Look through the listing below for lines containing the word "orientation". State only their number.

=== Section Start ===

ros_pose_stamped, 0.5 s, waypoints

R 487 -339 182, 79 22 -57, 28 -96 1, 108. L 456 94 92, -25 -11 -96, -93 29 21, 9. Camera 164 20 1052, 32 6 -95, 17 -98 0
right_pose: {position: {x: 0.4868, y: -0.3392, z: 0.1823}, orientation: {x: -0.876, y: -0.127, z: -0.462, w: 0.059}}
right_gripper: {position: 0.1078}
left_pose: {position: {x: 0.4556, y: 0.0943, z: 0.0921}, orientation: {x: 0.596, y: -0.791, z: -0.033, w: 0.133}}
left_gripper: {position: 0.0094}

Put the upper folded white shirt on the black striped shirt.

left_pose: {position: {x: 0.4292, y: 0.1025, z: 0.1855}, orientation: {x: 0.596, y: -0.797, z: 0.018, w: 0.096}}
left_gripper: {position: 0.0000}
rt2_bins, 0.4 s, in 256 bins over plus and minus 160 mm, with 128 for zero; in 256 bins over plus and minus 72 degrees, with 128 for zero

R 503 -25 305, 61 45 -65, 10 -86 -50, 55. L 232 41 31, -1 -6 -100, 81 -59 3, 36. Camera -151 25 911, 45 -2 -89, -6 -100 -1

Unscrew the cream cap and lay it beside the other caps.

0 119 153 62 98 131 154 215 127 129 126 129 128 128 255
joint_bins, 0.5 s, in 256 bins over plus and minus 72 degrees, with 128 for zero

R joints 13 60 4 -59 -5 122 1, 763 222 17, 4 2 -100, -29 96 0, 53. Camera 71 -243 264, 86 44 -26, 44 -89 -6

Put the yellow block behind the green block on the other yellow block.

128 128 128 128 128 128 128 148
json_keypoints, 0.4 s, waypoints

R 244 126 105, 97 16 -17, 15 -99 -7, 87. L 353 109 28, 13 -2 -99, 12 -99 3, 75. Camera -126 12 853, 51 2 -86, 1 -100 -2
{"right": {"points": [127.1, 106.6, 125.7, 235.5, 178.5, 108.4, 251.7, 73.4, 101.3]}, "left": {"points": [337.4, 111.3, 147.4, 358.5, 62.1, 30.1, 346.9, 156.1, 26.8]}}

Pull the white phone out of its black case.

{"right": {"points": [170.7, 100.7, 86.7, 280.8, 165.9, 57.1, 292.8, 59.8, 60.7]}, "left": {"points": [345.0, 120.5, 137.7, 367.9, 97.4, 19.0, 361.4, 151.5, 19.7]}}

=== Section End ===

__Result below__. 3